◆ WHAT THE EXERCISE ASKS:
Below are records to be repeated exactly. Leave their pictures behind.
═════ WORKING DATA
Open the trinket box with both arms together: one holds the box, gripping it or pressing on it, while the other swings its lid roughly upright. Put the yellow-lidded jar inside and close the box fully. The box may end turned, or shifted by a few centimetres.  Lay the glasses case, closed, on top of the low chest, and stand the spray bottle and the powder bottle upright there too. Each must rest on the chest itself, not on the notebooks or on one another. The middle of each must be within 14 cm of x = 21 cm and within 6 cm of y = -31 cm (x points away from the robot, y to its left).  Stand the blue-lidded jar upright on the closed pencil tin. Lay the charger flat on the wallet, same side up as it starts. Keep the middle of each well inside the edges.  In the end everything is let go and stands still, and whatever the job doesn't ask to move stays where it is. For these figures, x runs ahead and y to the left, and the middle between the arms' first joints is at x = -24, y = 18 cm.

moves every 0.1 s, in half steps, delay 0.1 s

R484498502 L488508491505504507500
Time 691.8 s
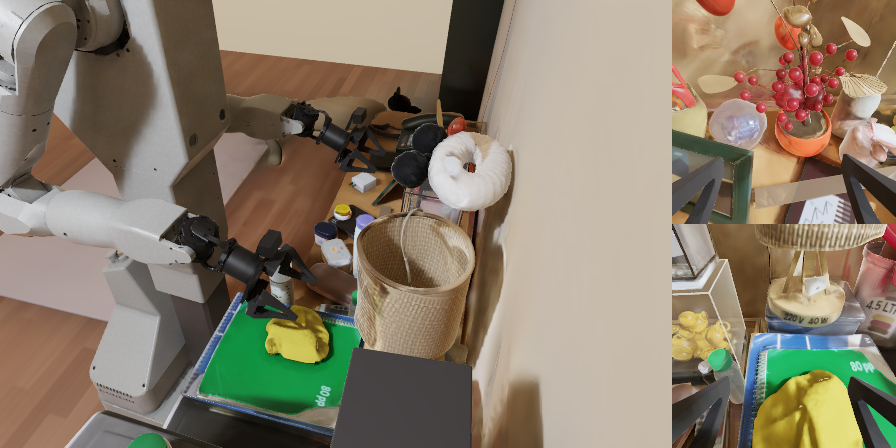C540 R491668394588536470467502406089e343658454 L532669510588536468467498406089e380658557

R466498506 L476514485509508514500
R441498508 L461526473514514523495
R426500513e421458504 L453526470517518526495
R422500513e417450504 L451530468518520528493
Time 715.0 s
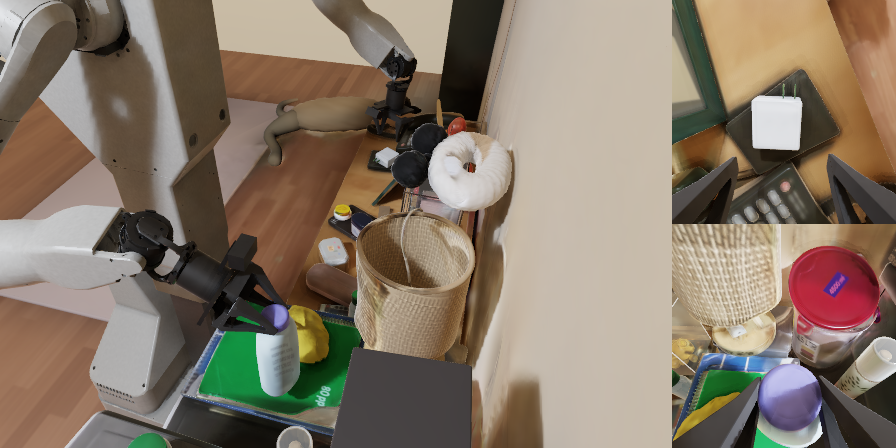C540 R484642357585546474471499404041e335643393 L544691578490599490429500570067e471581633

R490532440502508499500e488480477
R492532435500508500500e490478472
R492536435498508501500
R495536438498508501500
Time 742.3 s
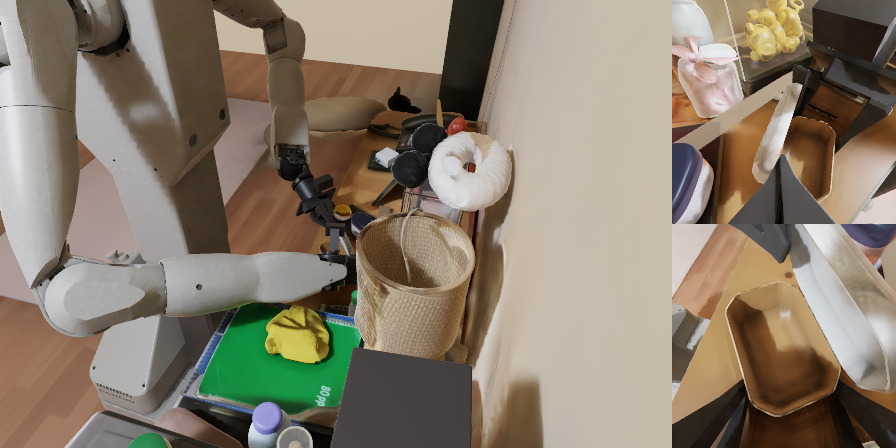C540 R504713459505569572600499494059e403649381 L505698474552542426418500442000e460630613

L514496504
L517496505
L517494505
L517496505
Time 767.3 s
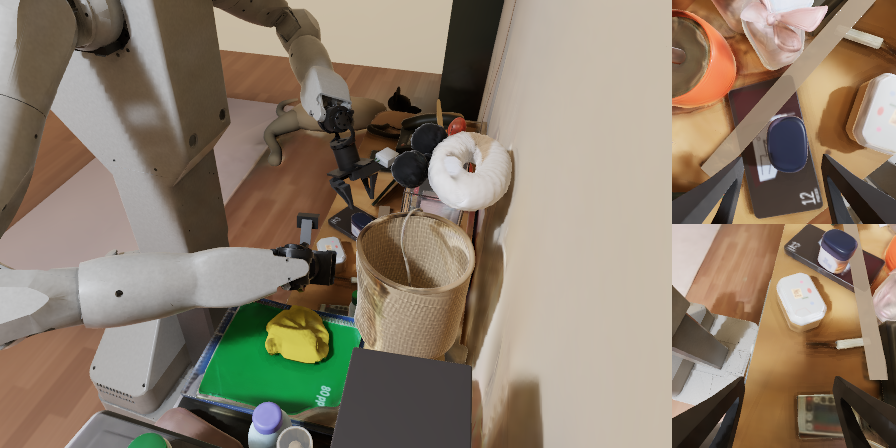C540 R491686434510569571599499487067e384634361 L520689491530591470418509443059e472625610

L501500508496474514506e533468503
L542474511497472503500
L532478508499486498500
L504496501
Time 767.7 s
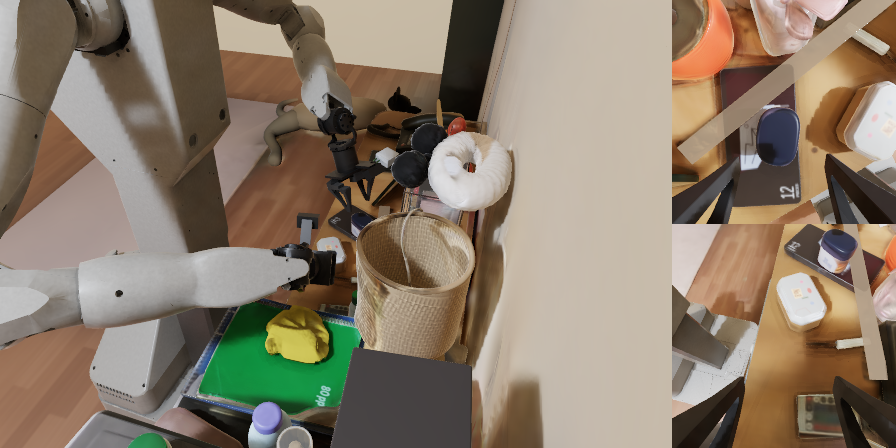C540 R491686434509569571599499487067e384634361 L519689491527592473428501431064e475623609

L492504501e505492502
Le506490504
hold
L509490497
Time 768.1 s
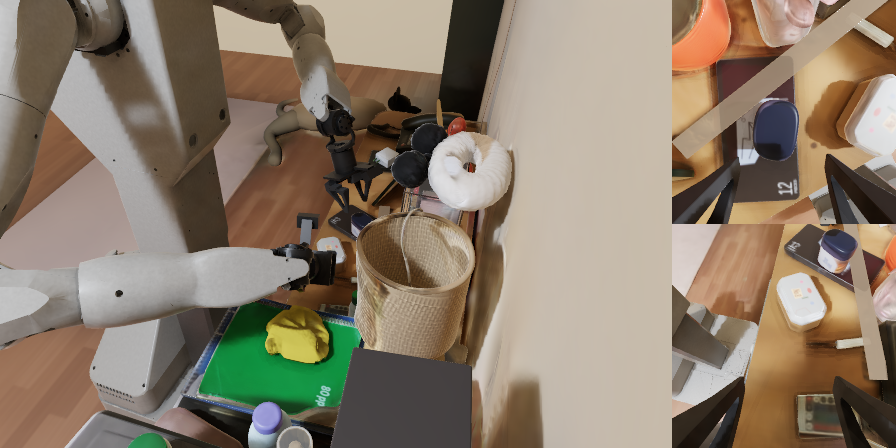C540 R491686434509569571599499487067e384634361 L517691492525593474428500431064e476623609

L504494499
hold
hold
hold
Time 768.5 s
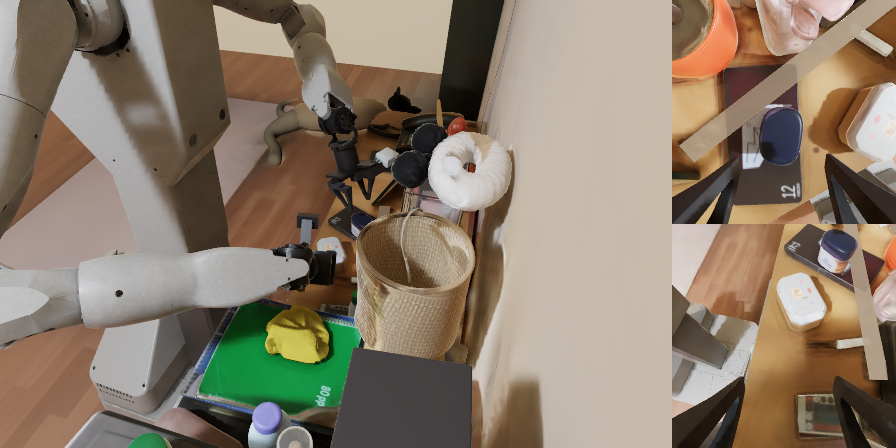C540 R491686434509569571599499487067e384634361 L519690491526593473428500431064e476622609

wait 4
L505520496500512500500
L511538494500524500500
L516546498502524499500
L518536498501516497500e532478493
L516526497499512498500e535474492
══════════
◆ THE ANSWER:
Open the trinket box with both arms together: one holds the box, gripping it or pressing on it, while the other swings its lid roughly upright. Put the yellow-lidded jar inside and close the box fully. The box may end turned, or shifted by a few centimetres.  Lay the glasses case, closed, on top of the low chest, and stand the spray bottle and the powder bottle upright there too. Each must rest on the chest itself, not on the notebooks or on one another. The middle of each must be within 14 cm of x = 21 cm and within 6 cm of y = -31 cm (x points away from the robot, y to its left).  Stand the blue-lidded jar upright on the closed pencil tin. Lay the charger flat on the wallet, same side up as it starts. Keep the middle of each well inside the edges.  In the end everything is let go and stands still, and whatever the job doesn't ask to move stays where it is. For these figures, x runs ahead and y to the left, and the middle between the arms' first joints is at x = -24, y = 18 cm.

moves every 0.1 s, in half steps, delay 0.1 s

R484498502 L488508491505504507500
Time 691.8 s
C540 R491668394588536470467502406089e343658454 L532669510588536468467498406089e380658557

R466498506 L476514485509508514500
R441498508 L461526473514514523495
R426500513e421458504 L453526470517518526495
R422500513e417450504 L451530468518520528493
Time 715.0 s
C540 R484642357585546474471499404041e335643393 L544691578490599490429500570067e471581633

R490532440502508499500e488480477
R492532435500508500500e490478472
R492536435498508501500
R495536438498508501500
Time 742.3 s
C540 R504713459505569572600499494059e403649381 L505698474552542426418500442000e460630613

L514496504
L517496505
L517494505
L517496505
Time 767.3 s
C540 R491686434510569571599499487067e384634361 L520689491530591470418509443059e472625610

L501500508496474514506e533468503
L542474511497472503500
L532478508499486498500
L504496501
Time 767.7 s
C540 R491686434509569571599499487067e384634361 L519689491527592473428501431064e475623609

L492504501e505492502
Le506490504
hold
L509490497
Time 768.1 s
C540 R491686434509569571599499487067e384634361 L517691492525593474428500431064e476623609

L504494499
hold
hold
hold
Time 768.5 s
C540 R491686434509569571599499487067e384634361 L519690491526593473428500431064e476622609

wait 4
L505520496500512500500
L511538494500524500500
L516546498502524499500
L518536498501516497500e532478493
L516526497499512498500e535474492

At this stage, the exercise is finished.